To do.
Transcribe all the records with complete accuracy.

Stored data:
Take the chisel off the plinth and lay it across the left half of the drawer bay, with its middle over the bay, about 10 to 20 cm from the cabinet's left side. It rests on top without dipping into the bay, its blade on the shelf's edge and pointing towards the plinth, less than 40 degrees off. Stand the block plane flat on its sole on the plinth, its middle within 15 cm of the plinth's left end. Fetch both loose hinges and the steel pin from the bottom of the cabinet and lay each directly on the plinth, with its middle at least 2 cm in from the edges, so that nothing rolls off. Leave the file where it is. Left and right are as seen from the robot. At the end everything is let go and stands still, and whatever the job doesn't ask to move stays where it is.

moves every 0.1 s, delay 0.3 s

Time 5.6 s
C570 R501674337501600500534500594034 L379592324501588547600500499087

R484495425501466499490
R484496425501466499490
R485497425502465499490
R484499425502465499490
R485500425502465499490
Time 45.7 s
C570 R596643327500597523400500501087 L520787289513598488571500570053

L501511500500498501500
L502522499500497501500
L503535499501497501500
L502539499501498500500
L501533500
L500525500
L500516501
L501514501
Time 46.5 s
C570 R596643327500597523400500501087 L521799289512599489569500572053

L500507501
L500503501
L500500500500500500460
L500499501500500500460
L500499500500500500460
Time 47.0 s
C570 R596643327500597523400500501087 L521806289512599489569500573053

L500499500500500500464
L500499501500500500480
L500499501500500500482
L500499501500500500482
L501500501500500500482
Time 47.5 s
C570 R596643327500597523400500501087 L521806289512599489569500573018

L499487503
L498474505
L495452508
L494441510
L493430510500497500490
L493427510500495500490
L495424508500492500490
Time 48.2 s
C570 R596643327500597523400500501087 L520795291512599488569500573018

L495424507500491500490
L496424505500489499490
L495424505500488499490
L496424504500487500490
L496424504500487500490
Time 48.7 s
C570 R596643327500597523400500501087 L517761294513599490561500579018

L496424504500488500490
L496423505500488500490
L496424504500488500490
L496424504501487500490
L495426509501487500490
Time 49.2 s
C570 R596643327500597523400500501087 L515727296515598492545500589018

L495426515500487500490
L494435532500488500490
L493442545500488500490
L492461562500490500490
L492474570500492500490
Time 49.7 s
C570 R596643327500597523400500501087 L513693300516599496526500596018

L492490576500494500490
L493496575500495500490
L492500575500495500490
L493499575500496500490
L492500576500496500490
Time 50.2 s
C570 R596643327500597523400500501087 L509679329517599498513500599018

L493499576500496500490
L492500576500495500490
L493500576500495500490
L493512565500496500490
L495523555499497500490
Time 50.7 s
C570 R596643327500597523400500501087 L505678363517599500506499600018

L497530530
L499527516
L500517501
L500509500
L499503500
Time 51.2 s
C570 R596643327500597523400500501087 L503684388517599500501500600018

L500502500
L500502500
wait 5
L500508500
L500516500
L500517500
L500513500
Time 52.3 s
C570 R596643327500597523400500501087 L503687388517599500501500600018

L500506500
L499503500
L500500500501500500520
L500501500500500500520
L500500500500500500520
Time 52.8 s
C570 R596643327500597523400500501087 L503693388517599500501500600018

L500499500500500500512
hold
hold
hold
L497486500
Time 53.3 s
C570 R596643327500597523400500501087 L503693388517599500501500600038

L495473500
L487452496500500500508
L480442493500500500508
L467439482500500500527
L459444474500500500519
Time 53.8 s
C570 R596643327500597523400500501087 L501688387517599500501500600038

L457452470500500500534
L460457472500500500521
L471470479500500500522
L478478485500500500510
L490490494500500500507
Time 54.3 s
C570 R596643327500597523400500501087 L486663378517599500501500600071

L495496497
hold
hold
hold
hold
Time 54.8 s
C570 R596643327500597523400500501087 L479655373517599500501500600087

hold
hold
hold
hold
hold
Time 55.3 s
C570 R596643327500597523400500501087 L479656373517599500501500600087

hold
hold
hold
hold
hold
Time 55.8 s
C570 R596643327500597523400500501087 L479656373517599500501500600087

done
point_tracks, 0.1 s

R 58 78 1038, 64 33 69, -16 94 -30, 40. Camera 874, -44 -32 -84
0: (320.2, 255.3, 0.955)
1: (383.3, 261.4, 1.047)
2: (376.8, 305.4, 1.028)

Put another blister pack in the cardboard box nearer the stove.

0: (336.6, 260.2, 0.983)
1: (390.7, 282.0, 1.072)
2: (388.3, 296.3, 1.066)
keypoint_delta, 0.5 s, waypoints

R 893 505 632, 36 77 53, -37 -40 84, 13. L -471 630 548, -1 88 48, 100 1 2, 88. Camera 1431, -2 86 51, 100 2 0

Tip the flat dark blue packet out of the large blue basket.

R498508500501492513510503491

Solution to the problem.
Take the chisel off the plinth and lay it across the left half of the drawer bay, with its middle over the bay, about 10 to 20 cm from the cabinet's left side. It rests on top without dipping into the bay, its blade on the shelf's edge and pointing towards the plinth, less than 40 degrees off. Stand the block plane flat on its sole on the plinth, its middle within 15 cm of the plinth's left end. Fetch both loose hinges and the steel pin from the bottom of the cabinet and lay each directly on the plinth, with its middle at least 2 cm in from the edges, so that nothing rolls off. Leave the file where it is. Left and right are as seen from the robot. At the end everything is let go and stands still, and whatever the job doesn't ask to move stays where it is.

moves every 0.1 s, delay 0.3 s

Time 5.6 s
C570 R501674337501600500534500594034 L379592324501588547600500499087

R484495425501466499490
R484496425501466499490
R485497425502465499490
R484499425502465499490
R485500425502465499490
Time 45.7 s
C570 R596643327500597523400500501087 L520787289513598488571500570053

L501511500500498501500
L502522499500497501500
L503535499501497501500
L502539499501498500500
L501533500
L500525500
L500516501
L501514501
Time 46.5 s
C570 R596643327500597523400500501087 L521799289512599489569500572053

L500507501
L500503501
L500500500500500500460
L500499501500500500460
L500499500500500500460
Time 47.0 s
C570 R596643327500597523400500501087 L521806289512599489569500573053

L500499500500500500464
L500499501500500500480
L500499501500500500482
L500499501500500500482
L501500501500500500482
Time 47.5 s
C570 R596643327500597523400500501087 L521806289512599489569500573018

L499487503
L498474505
L495452508
L494441510
L493430510500497500490
L493427510500495500490
L495424508500492500490
Time 48.2 s
C570 R596643327500597523400500501087 L520795291512599488569500573018

L495424507500491500490
L496424505500489499490
L495424505500488499490
L496424504500487500490
L496424504500487500490
Time 48.7 s
C570 R596643327500597523400500501087 L517761294513599490561500579018

L496424504500488500490
L496423505500488500490
L496424504500488500490
L496424504501487500490
L495426509501487500490
Time 49.2 s
C570 R596643327500597523400500501087 L515727296515598492545500589018

L495426515500487500490
L494435532500488500490
L493442545500488500490
L492461562500490500490
L492474570500492500490
Time 49.7 s
C570 R596643327500597523400500501087 L513693300516599496526500596018

L492490576500494500490
L493496575500495500490
L492500575500495500490
L493499575500496500490
L492500576500496500490
Time 50.2 s
C570 R596643327500597523400500501087 L509679329517599498513500599018

L493499576500496500490
L492500576500495500490
L493500576500495500490
L493512565500496500490
L495523555499497500490
Time 50.7 s
C570 R596643327500597523400500501087 L505678363517599500506499600018

L497530530
L499527516
L500517501
L500509500
L499503500
Time 51.2 s
C570 R596643327500597523400500501087 L503684388517599500501500600018

L500502500
L500502500
wait 5
L500508500
L500516500
L500517500
L500513500
Time 52.3 s
C570 R596643327500597523400500501087 L503687388517599500501500600018

L500506500
L499503500
L500500500501500500520
L500501500500500500520
L500500500500500500520
Time 52.8 s
C570 R596643327500597523400500501087 L503693388517599500501500600018

L500499500500500500512
hold
hold
hold
L497486500
Time 53.3 s
C570 R596643327500597523400500501087 L503693388517599500501500600038

L495473500
L487452496500500500508
L480442493500500500508
L467439482500500500527
L459444474500500500519
Time 53.8 s
C570 R596643327500597523400500501087 L501688387517599500501500600038

L457452470500500500534
L460457472500500500521
L471470479500500500522
L478478485500500500510
L490490494500500500507
Time 54.3 s
C570 R596643327500597523400500501087 L486663378517599500501500600071

L495496497
hold
hold
hold
hold
Time 54.8 s
C570 R596643327500597523400500501087 L479655373517599500501500600087

hold
hold
hold
hold
hold
Time 55.3 s
C570 R596643327500597523400500501087 L479656373517599500501500600087

hold
hold
hold
hold
hold
Time 55.8 s
C570 R596643327500597523400500501087 L479656373517599500501500600087

done
point_tracks, 0.1 s

R 58 78 1038, 64 33 69, -16 94 -30, 40. Camera 874, -44 -32 -84
0: (320.2, 255.3, 0.955)
1: (383.3, 261.4, 1.047)
2: (376.8, 305.4, 1.028)

Put another blister pack in the cardboard box nearer the stove.

0: (336.6, 260.2, 0.983)
1: (390.7, 282.0, 1.072)
2: (388.3, 296.3, 1.066)
keypoint_delta, 0.5 s, waypoints

R 893 505 632, 36 77 53, -37 -40 84, 13. L -471 630 548, -1 88 48, 100 1 2, 88. Camera 1431, -2 86 51, 100 2 0

Tip the flat dark blue packet out of the large blue basket.

R498508500501492513510503491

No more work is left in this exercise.